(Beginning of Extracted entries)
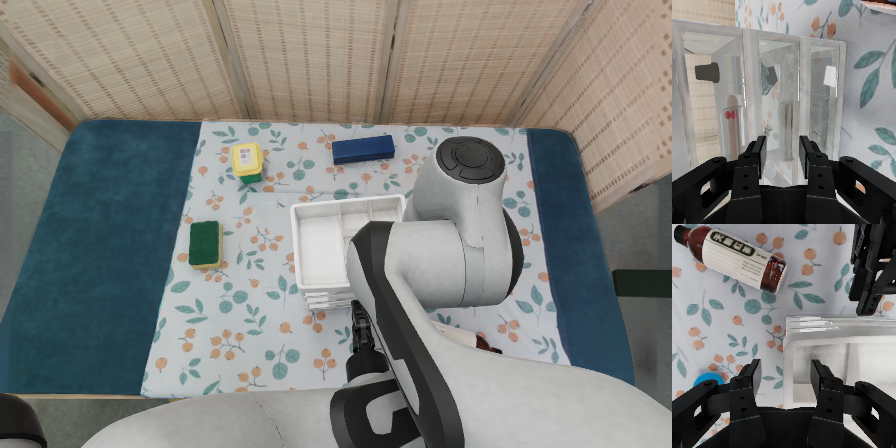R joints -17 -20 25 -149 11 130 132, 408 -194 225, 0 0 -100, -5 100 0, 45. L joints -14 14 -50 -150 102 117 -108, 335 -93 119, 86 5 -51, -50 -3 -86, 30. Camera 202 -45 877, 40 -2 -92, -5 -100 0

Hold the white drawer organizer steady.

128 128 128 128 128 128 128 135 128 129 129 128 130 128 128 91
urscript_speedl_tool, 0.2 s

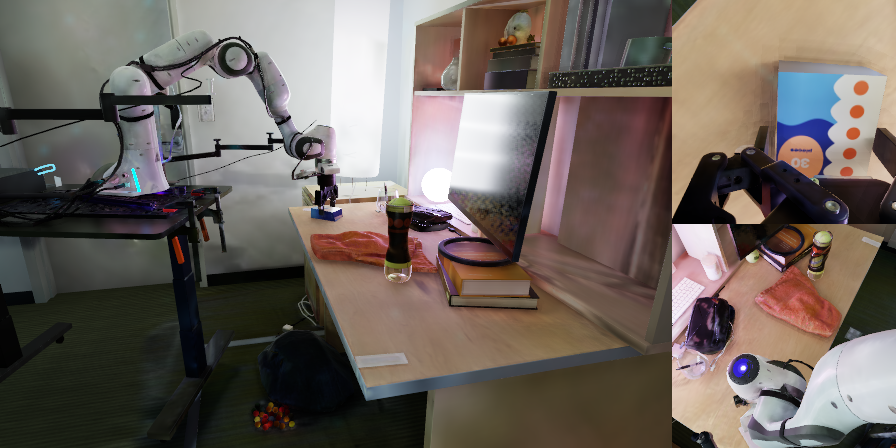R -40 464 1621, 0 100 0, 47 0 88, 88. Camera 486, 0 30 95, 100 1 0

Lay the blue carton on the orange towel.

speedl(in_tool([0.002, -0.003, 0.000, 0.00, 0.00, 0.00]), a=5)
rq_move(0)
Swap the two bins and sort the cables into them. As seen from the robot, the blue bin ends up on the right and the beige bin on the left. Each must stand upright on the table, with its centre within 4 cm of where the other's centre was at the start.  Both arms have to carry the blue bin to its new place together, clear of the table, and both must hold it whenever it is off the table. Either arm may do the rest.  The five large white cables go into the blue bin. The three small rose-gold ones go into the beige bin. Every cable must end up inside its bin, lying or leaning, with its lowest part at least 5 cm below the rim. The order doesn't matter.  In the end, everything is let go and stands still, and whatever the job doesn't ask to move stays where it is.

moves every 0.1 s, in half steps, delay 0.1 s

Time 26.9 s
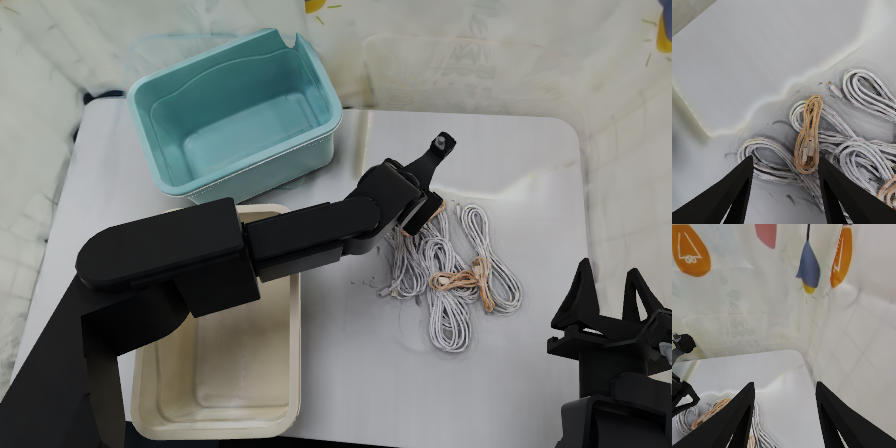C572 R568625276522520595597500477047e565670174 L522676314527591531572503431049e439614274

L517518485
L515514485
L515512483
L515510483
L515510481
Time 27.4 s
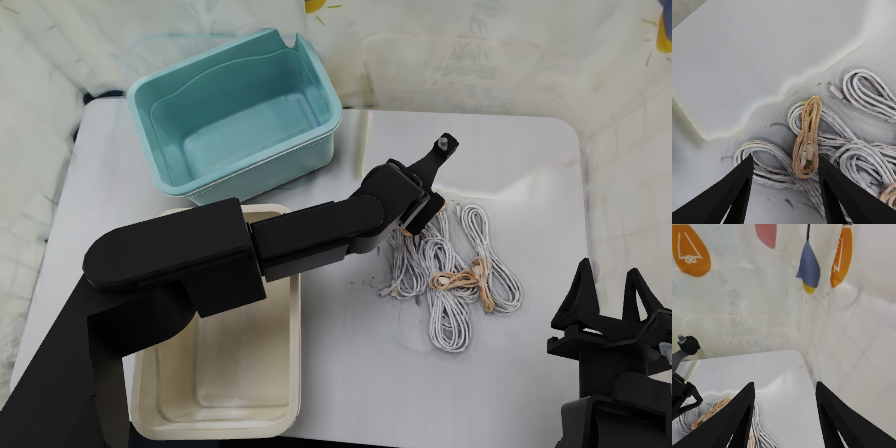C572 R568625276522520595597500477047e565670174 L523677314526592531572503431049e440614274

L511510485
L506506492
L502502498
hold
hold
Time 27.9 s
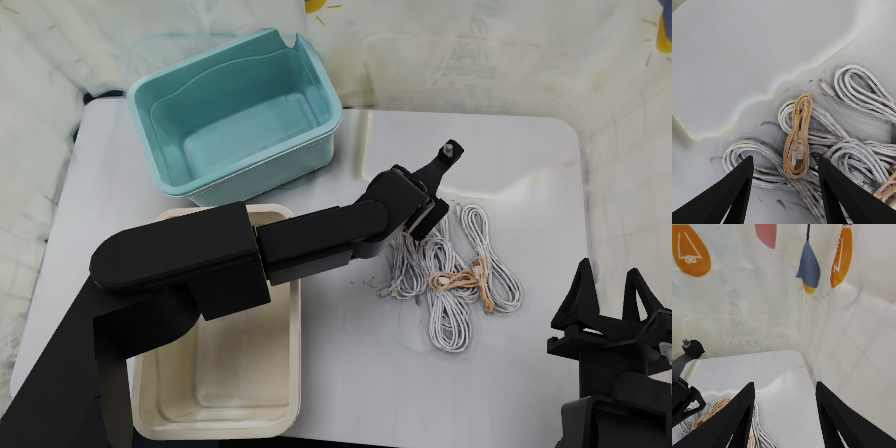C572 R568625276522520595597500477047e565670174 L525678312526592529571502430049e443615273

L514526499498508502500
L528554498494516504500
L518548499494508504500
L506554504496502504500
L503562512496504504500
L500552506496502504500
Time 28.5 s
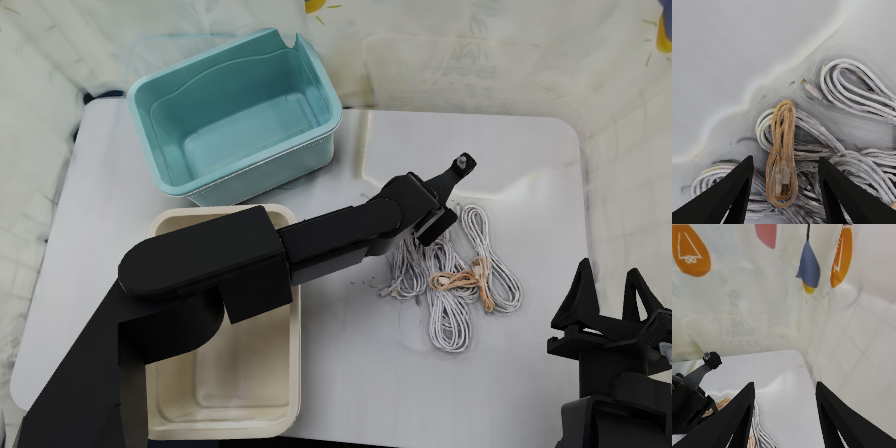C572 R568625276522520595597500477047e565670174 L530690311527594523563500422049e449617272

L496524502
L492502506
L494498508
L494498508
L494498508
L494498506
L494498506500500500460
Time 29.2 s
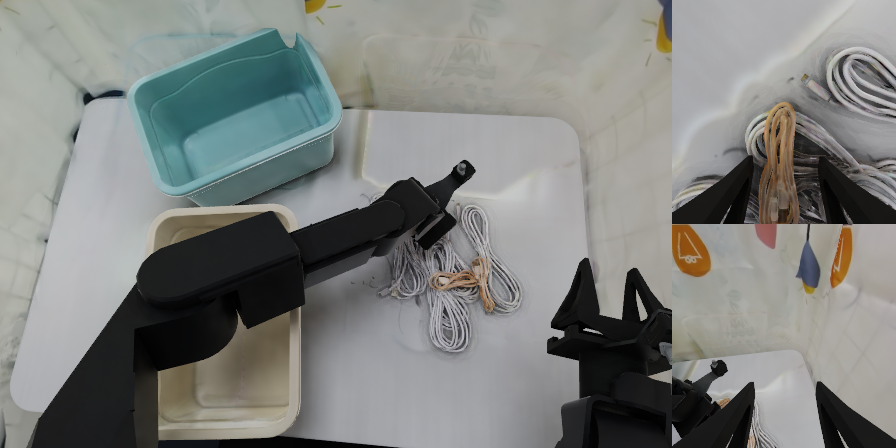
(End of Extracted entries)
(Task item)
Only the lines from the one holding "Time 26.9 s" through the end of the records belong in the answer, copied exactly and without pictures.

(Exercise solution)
Time 26.9 s
C572 R568625276522520595597500477047e565670174 L522676314527591531572503431049e439614274

L517518485
L515514485
L515512483
L515510483
L515510481
Time 27.4 s
C572 R568625276522520595597500477047e565670174 L523677314526592531572503431049e440614274

L511510485
L506506492
L502502498
hold
hold
Time 27.9 s
C572 R568625276522520595597500477047e565670174 L525678312526592529571502430049e443615273

L514526499498508502500
L528554498494516504500
L518548499494508504500
L506554504496502504500
L503562512496504504500
L500552506496502504500
Time 28.5 s
C572 R568625276522520595597500477047e565670174 L530690311527594523563500422049e449617272

L496524502
L492502506
L494498508
L494498508
L494498508
L494498506
L494498506500500500460
Time 29.2 s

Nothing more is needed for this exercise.